Cantor to pay $5.5 million to settle illegal sports-betting complaint

A view of Tropicana’s sports book, May 24, 2011. It is operated by CG Technology, formerly known as Cantor Gaming.

The sports book management company accused of lax supervision of its employees in connection with an illegal bookmaking operation would be fined a record $5.5 million under a proposed settlement with the state.

State Gaming Control Board Chairman A.G. Burnett today confirmed the amount of the proposed fine against CG Technology, formerly known as Cantor Gaming. The board’s 18-count complaint outlining the charges against CG Technology was made public last week and will be considered by the Nevada Gaming Commission at its Jan. 23 meeting.

“I think the level of this fine sends a strong message to the industry that we take allegations of this kind very seriously,” Burnett said today.

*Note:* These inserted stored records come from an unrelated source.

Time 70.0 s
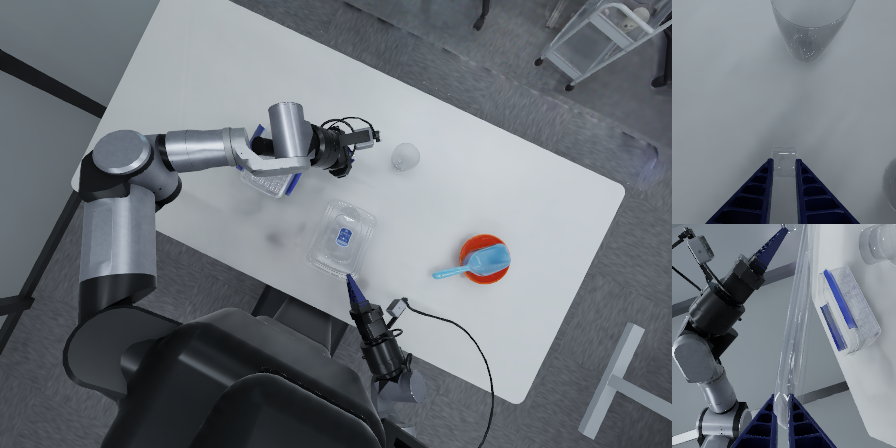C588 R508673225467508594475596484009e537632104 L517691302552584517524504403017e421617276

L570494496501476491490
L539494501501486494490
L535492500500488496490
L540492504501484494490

If approved, the fine would be the highest ever levied by Nevada gaming regulators against a licensee. The board could have recommended revoking or suspending the company’s license.

In the complaint made public Jan. 6, regulators said CG Technology failed to prevent Michael Colbert from operating an illegal sports wagering ring that made an estimated $34 million in bets. Colbert, formerly director of risk management and vice president of what was then Cantor Gaming in Las Vegas, worked with three men who worked as messengers to place wagers for Gadoon Kyrollos, a high-level sports bettor.

Colbert pleaded guilty to one felony count of conspiracy for his role in the betting ring in a New York federal court last year. He’s awaiting sentencing. One of the messenger bettors, Paul Sexton, pleaded guilty to fourth-degree money-laundering and forfeited $600,000, according to the state’s complaint.

The proposed settlement says CG Technology admitted guilt in 14 counts of the complaint and concurred that the board could prove one count directly relating to Colbert’s oversight of the illegal operation. The company did not admit or deny allegations in three other counts.

Prior to the fine announced today, the largest ever doled out by Nevada gaming regulators was $5 million in 2003 against MGM Mirage, now known as MGM Resorts International.

The company was fined for failing to file 15,000 currency transaction reports to the state. At the time, the Control Board said there was never any money laundering or theft of funds in the case involving Christopher Morishita, who supervised the company’s reporting responsibilities, but regulators said the incident compromised the integrity of the state’s gaming control system and reflected poorly on Nevada’s casino industry.

CG Technology operates race and sports books at the M, Hard Rock, Tropicana, Cosmopolitan, Venetian, Palms and the Silverton, provides information as Las Vegas Sports Consultants and holds gaming equipment manufacturing and distribution, mobile gaming and slot route licenses.